News and Vacancies
2025 IEEE VNC Best Paper Award

Congratulations to Tengfei Lyu who was awarded the Best Paper Award at the 2025 IEEE Vehicular Networking Conference (VNC).
Title of Paper: Accuracy and Relevance: a Value of Information Based Prioritization of Perceived Objects for the ETSI Collective Perception Service
Supervisors: Dr Aisling, O’Driscoll, Professor Dirk Pesch and Dr Noor-A-Rahim Md
The paper was published in the 2025 IEEE Vehicular Networking Conference (VNC) in Porto, Portugal, June 2025
Abstract: The Collective Perception Service (CPS) enables connected vehicles and infrastructure to share real-time sensor data to augment situational awareness, including the positions, speeds, and attributes of detected objects. While such updates provide valuable information, frequent and potentially redundant transmissions can result in saturation of the vehicular communication medium. To alleviate this, the European Telecommunications Standards Institute (ETSI) specifies a set of object inclusion rules governing Collective Perception Message (CPM) generation, which are largely based on dynamics or update frequency, as well as many additional update rate control (URC) measures that further suppress object reports.
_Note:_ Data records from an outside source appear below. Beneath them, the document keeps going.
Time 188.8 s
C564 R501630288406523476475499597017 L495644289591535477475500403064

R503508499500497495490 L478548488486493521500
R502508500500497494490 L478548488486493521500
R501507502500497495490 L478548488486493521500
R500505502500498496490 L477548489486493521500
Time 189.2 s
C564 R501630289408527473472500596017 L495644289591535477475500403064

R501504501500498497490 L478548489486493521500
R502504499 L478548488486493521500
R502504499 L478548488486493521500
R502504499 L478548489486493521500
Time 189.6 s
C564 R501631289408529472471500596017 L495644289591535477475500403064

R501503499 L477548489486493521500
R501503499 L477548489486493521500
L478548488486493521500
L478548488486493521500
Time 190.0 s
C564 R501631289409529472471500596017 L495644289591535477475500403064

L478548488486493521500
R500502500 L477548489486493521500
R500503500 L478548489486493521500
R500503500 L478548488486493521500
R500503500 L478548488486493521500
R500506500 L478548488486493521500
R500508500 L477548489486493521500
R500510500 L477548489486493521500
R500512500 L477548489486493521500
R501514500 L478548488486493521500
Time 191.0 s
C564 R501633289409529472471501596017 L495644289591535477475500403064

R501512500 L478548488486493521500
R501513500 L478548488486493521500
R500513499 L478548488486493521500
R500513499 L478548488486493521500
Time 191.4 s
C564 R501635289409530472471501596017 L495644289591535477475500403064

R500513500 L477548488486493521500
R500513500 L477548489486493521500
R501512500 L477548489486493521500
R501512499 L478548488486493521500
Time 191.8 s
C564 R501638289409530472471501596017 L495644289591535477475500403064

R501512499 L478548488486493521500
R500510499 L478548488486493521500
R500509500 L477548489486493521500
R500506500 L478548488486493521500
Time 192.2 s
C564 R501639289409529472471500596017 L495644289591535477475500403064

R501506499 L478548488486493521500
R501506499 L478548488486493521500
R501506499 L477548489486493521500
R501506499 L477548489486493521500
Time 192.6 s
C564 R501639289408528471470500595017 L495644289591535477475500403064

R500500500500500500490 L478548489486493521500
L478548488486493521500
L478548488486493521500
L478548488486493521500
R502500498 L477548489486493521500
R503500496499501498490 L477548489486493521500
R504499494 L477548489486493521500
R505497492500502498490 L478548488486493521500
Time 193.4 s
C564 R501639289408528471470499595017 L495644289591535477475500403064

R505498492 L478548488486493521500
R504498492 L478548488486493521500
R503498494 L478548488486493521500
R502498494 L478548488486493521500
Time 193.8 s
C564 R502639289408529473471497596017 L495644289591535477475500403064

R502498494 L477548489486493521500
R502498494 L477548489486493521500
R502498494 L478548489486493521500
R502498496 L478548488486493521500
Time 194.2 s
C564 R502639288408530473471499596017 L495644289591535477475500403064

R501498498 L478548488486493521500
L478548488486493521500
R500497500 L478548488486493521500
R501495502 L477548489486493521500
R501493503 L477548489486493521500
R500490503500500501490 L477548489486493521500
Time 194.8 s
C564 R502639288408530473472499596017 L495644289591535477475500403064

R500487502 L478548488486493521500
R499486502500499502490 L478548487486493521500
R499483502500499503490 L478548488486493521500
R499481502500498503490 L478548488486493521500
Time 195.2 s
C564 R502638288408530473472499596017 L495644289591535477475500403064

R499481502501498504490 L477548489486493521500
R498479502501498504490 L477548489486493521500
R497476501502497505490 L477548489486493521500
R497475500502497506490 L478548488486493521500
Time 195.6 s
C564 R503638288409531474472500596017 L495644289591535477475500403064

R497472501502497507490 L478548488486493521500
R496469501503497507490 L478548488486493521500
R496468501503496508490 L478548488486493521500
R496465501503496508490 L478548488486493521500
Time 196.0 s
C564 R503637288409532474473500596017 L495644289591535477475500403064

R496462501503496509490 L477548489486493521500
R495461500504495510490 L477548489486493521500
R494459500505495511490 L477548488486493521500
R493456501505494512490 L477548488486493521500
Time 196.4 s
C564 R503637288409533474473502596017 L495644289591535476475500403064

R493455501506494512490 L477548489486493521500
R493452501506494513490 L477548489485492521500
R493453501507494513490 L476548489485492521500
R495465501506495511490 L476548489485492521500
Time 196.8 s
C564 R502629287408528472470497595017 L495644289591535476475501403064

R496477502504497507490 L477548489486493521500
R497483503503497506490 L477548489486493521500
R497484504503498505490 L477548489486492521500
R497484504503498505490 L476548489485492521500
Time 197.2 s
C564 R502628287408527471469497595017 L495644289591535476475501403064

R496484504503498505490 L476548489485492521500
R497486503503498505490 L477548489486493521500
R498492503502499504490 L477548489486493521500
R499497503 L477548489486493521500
Due to the origins of these rules, largely based on cooperative awareness messages, this has resulted in a series of overly complex mitigation measures to limit the channel occupancy. As a result, there is a need to streamline CPM object inclusion rules into a singular Value of Information (VoI) based function that should, at the very least, expressly consider a) the perception accuracy of the information being shared and b) the importance of the data to the nearby Intelligent Transport System Stations (ITS-S'). It should rank and prioritise objects in a CPM in the presence of noisy sensor readings under diverse channel conditions. Based on discussions with the ETSI Collective Perception Service (TS 103 324) working group, this paper proposes the requirements and range for such a function and discusses the object states that would meet these requirements. It proposes and evaluates two possible VoI function implementations and shows that objects are more accurately ranked and prioritised than with current CPM rules. This informs more detailed VoI-based object inclusion function implementations in the future.